Ainsi, même après que la voie a été dégagée pour la tenue des pourparlers de paix; une paix durable en Afghanistan peut encore rester un espoir lointain. Cela est dû à diverses raisons – la principale d’entre elles est le rôle continu des groupes terroristes de diverses descriptions, dont la plupart opèrent à partir du Pakistan.
De nombreux groupes terroristes basés au Pakistan fonctionnent également comme mandataires du département des Sales tours d’Islamabad, et font souvent surface dans des activités terroristes dans les pays voisins. L’Inde a également eu une expérience directe des déprédations causées par ces groupes. Pour l’Afghanistan, ils font toujours partie d’une réalité continue.
Pour les pays de la région – mais pour l’Afghanistan en particulier – la capacité de déstabilisation des groupes terroristes est une réalité qu’ils ne peuvent se permettre d’ignorer. Le ministre afghan des Affaires étrangères, Mohammed Haneef Atmar, n’aurait pas pu être plus explicite lorsqu’il a évoqué une relation «symbiotique» entre les groupes terroristes basés au Pakistan d’une part et Al-Qaida et l’État islamique d’autre part.
 
Comme l’a expliqué M. Atmar, «Ce ne sont pas seulement les talibans que nous combattons en Afghanistan.
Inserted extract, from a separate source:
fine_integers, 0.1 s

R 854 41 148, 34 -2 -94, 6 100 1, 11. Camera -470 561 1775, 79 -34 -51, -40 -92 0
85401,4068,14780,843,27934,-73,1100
Il existe quatre groupes de réseaux terroristes transnationaux. » Selon lui, ce sont les groupes terroristes basés localement; suivi par les réseaux terroristes régionaux tels que le Mouvement islamique d’Ouzbékistan et le Mouvement islamique du Turkestan oriental. La troisième catégorie est celle des groupes terroristes pakistanais tels que Lashkar-e-Taiba et le Jaish-e-Mohammad. Et enfin, il y a les groupes terroristes internationaux comme Al-Qaïda et Daech. Ainsi, les défis de la consolidation de la paix en Afghanistan sont énormes. Le ministre afghan des Affaires étrangères n’aurait pas pu être plus précis.
 
Ce qui devient de plus en plus apparent, c’est l’axe croissant Pakistan-Chine qui cherche à combler le vide créé par le départ américain de la région. Les Chinois se déplacent également plus loin en Afghanistan et au-delà. Pékin a également observé les ressources minérales et pétrolières de l’Iran voisin. Les Chinois ont montré leur volonté d’investir de l’ordre de 400 milliards de dollars en Iran sur sa BRI (initiative Ceinture-Route) et d’autres projets. L’Afghanistan peut être considéré comme un seul bloc dans ce jeu de dames.
Le récent accord d’échange de renseignements conclu entre le Pakistan et la Chine est une autre paille dans le vent. C’est quelque chose qui ne doit pas être perdu pour les autres pays de la région.
 
L’Inde a participé à la reconstruction de l’Afghanistan. L’Inde a aidé à construire des hôpitaux, des écoles, le complexe du Parlement et le barrage de Salma dans le pays. L’Inde est impliquée dans ces travaux depuis plusieurs années maintenant, fournissant des infrastructures de base dans ce pays en difficulté. New Delhi a investi plus de 2 milliards de dollars en Afghanistan – cela doit être pris en compte par la communauté mondiale.
 
Actuellement, près d’un tiers de la population afghane est infectée par le coronavirus. Mais cela ne semble pas préoccuper beaucoup le monde extérieur, en particulier les acteurs régionaux qui semblent plus désireux de se tailler une place dans le pays. Il est grand temps que le peuple afghan qui souffre depuis longtemps soit entendu. Ils le méritent.
 
Texte de: M. K. TIKKU, commentateur politique
 
 Traduction: SAVITA P.TANEJA, Responsable du service français d’ESD,AIR.